Observations placeholder
Brittany - Seeing the dead on November Eve (La Toussaint) and on Christmas Eve
Identifier
014031
Type of Spiritual Experience
Background
A description of the experience
The Fairy-Faith in Celtic Countries, by W.Y. Evans-Wentz, [1911]
There is a strong conviction ….. that the souls of the dead can show themselves to the living, and a vigorous belief in apparitions, phantom-funerals, and various death-warnings. As Professor Anatole Le Braz has so well said in his introduction to La Légende de la Mort,
'the whole conscience of these people is fundamentally directed toward that which concerns death. And the ideas which they form of it, in spite of the strong Christian imprint which they have received, do not seem much different from those which we have pointed out among their pagan ancestors. For them, as for the primitive Celts, death is less a change of condition than a journey, a departure for another world.'
And thus it seems that this most popular of the Breton folk-beliefs is genuinely Celtic and extremely ancient.
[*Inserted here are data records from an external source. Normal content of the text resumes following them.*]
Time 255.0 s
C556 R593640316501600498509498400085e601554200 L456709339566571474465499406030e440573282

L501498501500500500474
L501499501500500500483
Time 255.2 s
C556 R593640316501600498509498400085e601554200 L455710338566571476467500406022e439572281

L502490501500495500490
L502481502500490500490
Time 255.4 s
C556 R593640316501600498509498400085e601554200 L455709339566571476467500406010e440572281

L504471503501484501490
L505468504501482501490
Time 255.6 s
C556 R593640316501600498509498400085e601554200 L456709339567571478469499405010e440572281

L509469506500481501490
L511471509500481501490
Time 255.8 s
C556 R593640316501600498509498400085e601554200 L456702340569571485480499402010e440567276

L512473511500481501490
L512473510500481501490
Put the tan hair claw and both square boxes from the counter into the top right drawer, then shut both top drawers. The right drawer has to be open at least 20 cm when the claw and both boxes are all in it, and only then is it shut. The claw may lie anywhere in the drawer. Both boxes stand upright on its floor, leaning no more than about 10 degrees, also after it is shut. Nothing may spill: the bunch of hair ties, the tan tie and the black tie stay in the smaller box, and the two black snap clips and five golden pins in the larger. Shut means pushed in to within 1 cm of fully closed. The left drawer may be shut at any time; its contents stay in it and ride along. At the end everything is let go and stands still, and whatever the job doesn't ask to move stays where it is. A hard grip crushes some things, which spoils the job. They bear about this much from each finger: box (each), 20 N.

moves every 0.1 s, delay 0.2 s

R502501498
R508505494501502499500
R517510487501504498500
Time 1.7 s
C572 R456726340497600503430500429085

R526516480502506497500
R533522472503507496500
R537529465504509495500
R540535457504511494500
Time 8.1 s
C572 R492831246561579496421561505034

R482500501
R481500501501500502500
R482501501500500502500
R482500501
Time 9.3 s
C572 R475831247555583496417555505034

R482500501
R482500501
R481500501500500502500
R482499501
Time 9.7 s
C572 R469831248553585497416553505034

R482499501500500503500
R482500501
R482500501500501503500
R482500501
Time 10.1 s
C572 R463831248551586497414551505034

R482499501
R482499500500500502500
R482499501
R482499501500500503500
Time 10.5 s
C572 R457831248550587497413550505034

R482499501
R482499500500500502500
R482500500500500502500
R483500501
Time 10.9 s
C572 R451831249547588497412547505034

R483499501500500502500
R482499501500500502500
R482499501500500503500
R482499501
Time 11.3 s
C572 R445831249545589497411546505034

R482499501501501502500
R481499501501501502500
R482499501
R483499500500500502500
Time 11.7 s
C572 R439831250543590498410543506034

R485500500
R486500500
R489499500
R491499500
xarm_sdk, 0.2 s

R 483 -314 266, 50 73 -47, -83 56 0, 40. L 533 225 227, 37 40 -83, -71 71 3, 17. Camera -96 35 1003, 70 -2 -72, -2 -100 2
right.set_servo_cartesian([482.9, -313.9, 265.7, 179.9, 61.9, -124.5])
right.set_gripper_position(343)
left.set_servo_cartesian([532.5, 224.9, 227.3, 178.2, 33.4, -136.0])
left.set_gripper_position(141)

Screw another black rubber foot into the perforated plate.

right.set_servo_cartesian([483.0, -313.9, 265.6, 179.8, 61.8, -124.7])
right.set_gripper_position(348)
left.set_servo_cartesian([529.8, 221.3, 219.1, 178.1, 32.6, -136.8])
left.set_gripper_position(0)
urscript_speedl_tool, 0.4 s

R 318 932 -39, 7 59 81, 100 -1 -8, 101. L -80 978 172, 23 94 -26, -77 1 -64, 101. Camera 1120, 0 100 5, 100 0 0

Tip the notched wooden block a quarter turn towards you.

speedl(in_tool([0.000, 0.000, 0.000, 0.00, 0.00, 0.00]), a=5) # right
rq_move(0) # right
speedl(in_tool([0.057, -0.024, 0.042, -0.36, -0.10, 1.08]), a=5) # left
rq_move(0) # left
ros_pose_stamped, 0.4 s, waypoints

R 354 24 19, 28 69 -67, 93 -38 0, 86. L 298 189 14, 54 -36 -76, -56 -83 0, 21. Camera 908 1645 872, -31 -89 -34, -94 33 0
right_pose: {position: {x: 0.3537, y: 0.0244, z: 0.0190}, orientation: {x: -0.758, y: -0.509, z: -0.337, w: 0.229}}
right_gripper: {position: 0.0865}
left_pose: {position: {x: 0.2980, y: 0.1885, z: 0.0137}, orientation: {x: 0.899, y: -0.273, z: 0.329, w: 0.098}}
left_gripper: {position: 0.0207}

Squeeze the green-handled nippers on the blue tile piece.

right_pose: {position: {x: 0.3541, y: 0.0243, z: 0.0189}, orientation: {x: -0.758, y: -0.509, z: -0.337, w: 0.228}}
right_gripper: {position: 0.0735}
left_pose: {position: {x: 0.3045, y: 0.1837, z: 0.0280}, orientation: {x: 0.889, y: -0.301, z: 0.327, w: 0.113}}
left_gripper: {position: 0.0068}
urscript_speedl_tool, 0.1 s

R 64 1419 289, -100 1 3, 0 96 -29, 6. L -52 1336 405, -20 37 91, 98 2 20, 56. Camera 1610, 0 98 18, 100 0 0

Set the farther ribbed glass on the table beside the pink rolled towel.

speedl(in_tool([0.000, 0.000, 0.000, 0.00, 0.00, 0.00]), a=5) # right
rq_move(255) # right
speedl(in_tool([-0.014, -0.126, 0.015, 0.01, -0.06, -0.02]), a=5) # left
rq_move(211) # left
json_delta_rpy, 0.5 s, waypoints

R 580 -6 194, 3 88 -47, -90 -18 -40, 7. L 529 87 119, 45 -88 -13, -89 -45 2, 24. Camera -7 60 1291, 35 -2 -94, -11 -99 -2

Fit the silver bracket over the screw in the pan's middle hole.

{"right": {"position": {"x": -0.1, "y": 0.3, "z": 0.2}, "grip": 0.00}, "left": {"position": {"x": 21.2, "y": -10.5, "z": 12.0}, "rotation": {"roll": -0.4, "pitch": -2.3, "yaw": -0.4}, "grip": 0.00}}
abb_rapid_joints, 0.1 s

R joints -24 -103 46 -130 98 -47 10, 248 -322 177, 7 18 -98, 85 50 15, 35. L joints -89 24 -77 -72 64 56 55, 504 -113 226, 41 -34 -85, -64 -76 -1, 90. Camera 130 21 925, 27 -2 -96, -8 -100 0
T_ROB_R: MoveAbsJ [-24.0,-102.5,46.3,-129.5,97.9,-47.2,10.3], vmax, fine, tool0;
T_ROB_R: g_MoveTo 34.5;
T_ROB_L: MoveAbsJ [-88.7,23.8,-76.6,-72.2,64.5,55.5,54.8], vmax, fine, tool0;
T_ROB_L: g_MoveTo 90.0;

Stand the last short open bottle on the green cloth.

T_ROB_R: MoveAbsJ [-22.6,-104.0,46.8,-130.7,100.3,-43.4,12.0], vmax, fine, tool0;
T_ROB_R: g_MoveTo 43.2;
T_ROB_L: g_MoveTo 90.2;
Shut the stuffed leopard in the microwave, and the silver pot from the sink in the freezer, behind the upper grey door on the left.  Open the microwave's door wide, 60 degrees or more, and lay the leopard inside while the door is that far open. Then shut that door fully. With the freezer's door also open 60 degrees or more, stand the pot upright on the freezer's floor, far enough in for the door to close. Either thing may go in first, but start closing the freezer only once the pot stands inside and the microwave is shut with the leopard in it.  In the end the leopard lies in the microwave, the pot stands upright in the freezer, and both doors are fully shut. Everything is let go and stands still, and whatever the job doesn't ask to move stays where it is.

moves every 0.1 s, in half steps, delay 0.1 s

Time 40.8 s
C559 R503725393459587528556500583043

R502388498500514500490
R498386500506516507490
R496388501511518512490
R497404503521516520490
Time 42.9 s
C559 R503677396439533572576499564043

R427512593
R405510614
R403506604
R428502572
As Renan has said, the Celtic people are
'a race mysterious, having knowledge of the future and the secret of death'.
The Breton Celt makes no distinction between the living and the dead.
All alike inhabit this world, the one being visible, the other invisible.
Though seers can at all times behold the dead, on November Eve (La Toussaint) and on Christmas Eve they are most numerous and most easily seen; and no peasant would think of questioning their existence.